De l’utilité sociale et économique des syndicats

Repos dominical, financement des organisations syndicales, … de façon régulière les sujets ne manquent pas pour critiquer les syndicats et les affubler de qualificatifs outranciers : archaïques, ringards ou destructeurs d’emploi, etc…

 

Pourtant, nombreux sont les chercheurs, économistes et sociologues qui ont étudié la question et finalement démontré l’utilité des syndicats. En voici une synthèse en 14 points :


1. La faiblesse du taux de syndicalisation en France (8%) reflète davantage les principes historiques des relations sociales dans notre pays qu’un soi-disant manque de représentativité. Même si les Français ont des critiques à émettre envers des syndicats, ils leurs délèguent la fonction de représenter leurs intérêts collectifs. Il est à noter que le taux de syndicalisation des pays nordiques, que l’on cite souvent en exemple, n’est en aucun cas comparable puisque ces syndicats exercent des missions différentes (cogestion, assurances collectives, etc…).


2. Les adhérents des grandes centrales syndicales sont largement plus nombreux que ceux des grands partis politiques, à qui on ne conteste pas leur légitimité démocratique. Quel parti politique pourrait se targuer de rassembler autant de personnes que lors des manifestations organisées par les syndicats ?


3. La participation des salariés aux élections de CE–DP se situe à un niveau de 68 %, supérieur à la participation dans bien des scrutins politiques. Cela dément le fait qu’ils n’auraient pas confiance dans les syndicats, qui présentent l’essentiel des candidatures.


4. Les études économiques montrent que la présence d’un syndicat dans une entreprise se traduit par une productivité du travail supérieure de 4 %, une réduction des inégalités et une diminution des discriminations (notamment celles au détriment des femmes).


5. La présence d’un CHSCT dans une entreprise multiplie par plus de deux la probabilité que les salariés reçoivent des informations et une formation sur la prévention des risques et qu’ils disposent de consignes de sécurité documentées. Le dialogue social sur la santé au travail permet d’éviter chaque année plusieurs milliers d’accidents du travail et accroît le respect de la réglementation.
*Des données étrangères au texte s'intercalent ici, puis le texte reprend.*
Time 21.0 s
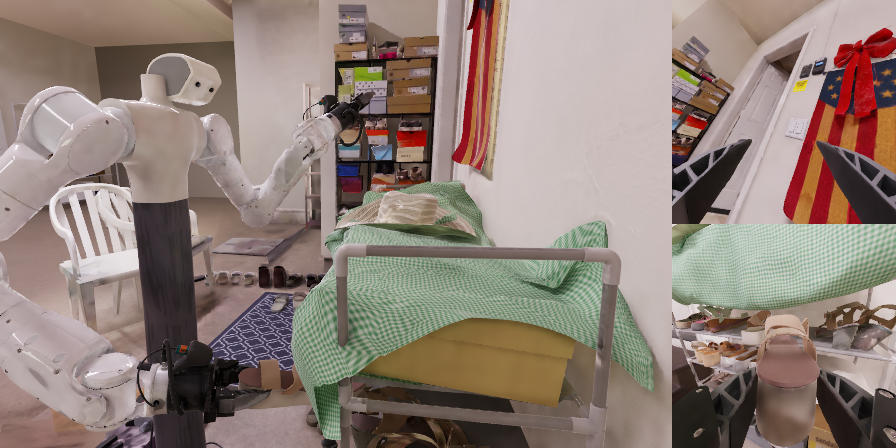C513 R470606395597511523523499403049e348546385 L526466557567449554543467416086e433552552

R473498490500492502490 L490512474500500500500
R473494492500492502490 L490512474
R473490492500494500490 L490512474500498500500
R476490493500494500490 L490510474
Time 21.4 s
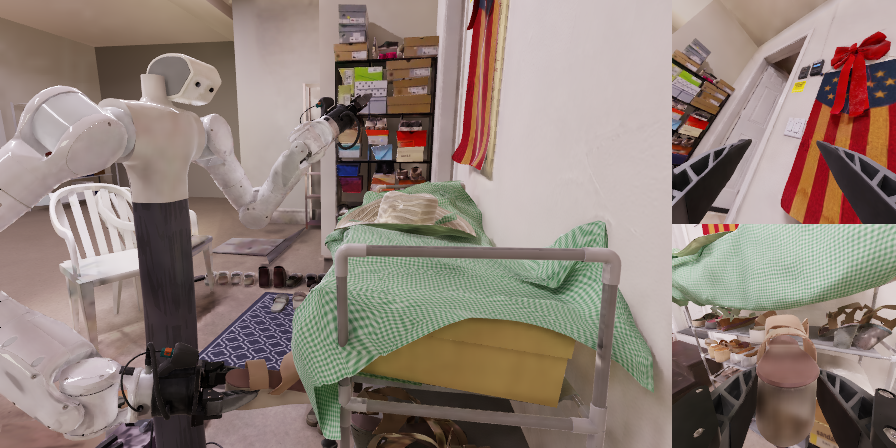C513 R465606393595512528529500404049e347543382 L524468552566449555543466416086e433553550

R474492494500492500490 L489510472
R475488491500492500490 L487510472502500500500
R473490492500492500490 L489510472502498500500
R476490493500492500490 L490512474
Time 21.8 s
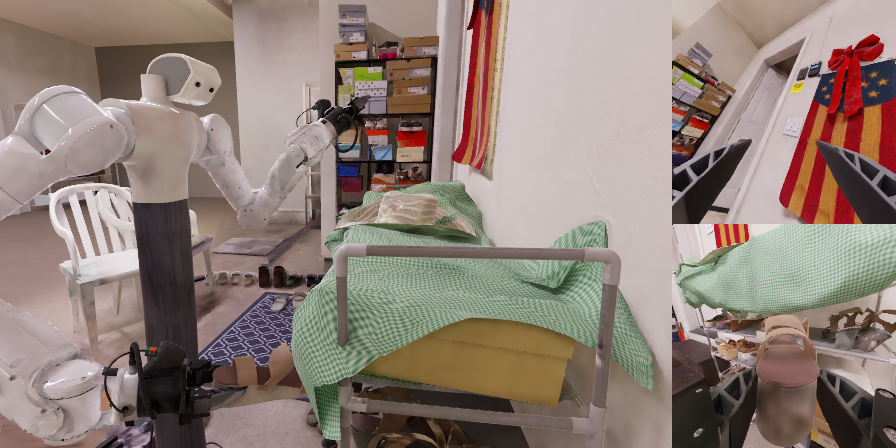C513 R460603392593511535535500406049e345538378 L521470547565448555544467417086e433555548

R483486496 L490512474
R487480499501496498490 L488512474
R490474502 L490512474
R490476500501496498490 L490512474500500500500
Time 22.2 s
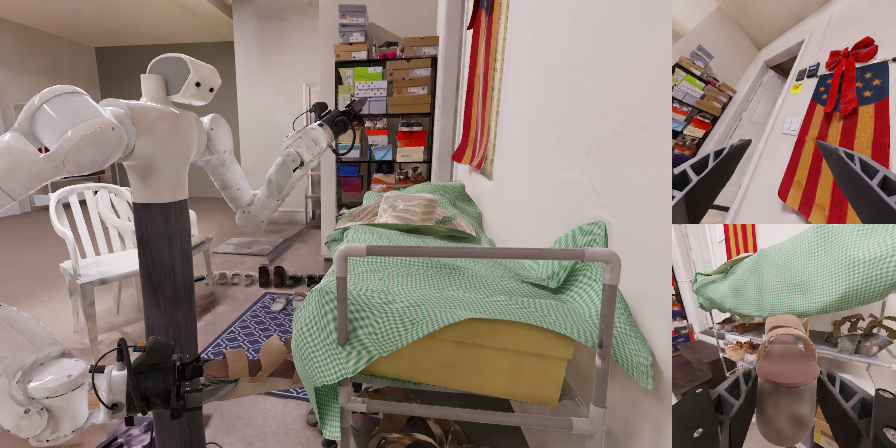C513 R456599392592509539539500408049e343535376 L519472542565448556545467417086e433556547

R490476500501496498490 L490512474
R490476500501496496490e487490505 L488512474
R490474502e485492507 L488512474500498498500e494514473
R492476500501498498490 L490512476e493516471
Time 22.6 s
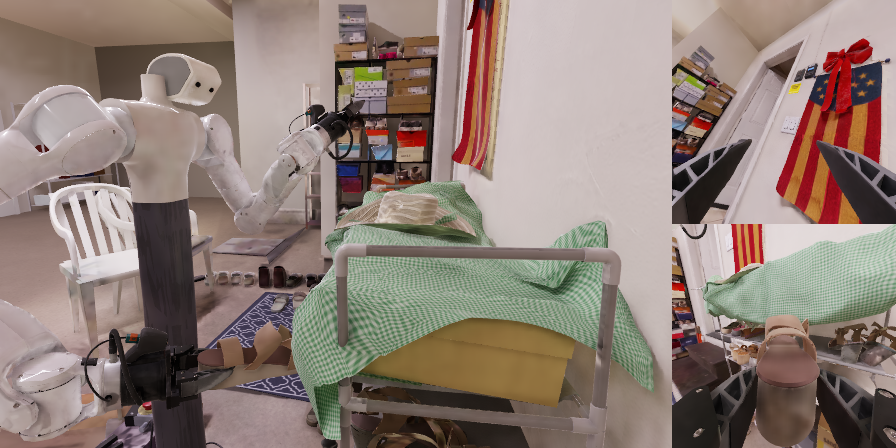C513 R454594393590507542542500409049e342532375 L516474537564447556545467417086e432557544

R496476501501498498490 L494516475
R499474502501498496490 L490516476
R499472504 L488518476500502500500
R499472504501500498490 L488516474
6. 79 % des salariés déclarent que le comité d’entreprise participe à leur bien-être.


7. Dialogue social en panne ? Alors que dans la plupart des pays de l’Union européenne, la crise a entraîné une chute de l’activité de négociation sociale, celle-ci reste dynamique en France, où le nombre annuel d’accords signés dans les entreprises continue à progresser et s’établit à 48 000.


8. Dans l’Union européenne, ce sont les pays qui accordent le plus de prérogatives aux représentants du personnel qui obtiennent les meilleurs résultats en matière de valorisation du « capital humain » (formation des salariés, santé…).


9. Le facteur qui dégrade le plus la compétitivité de la France n’est pas le coût de la main d’œuvre mais la mauvaise qualité du dialogue social (137ème position sur 144), qui nous coûte 1,5 % de croissance chaque année.


10. Syndicats déconnectés de la base ? Les deux tiers des salariés pensent que les représentants du personnel traduisent bien leurs aspirations.


11. Syndicats irresponsables ? Six chefs d’entreprise sur dix considèrent que les représentants du personnel tiennent compte des possibilités économiques de l’entreprise.


12. Plus les syndicats sont présents, plus les appréciations des salariés et des chefs d’entreprise à leur égard sont positives.


13. Le syndicalisme n’est pas une protection pour ceux qui s’y engagent. Au contraire, les délégués syndicaux subissent une perte de revenu de 10 % par rapport à leurs collègues d’ancienneté et qualification équivalente. La protection légale vis-à-vis du licenciement n’est que théorique. La peur des représailles est toujours le deuxième frein à la syndicalisation, mis en avant par les salariés.


14. Si les syndicats n’existaient pas, les tensions sociales ne disparaîtraient pas pour autant. Elles emprunteraient des formes et des canaux d’expression violents.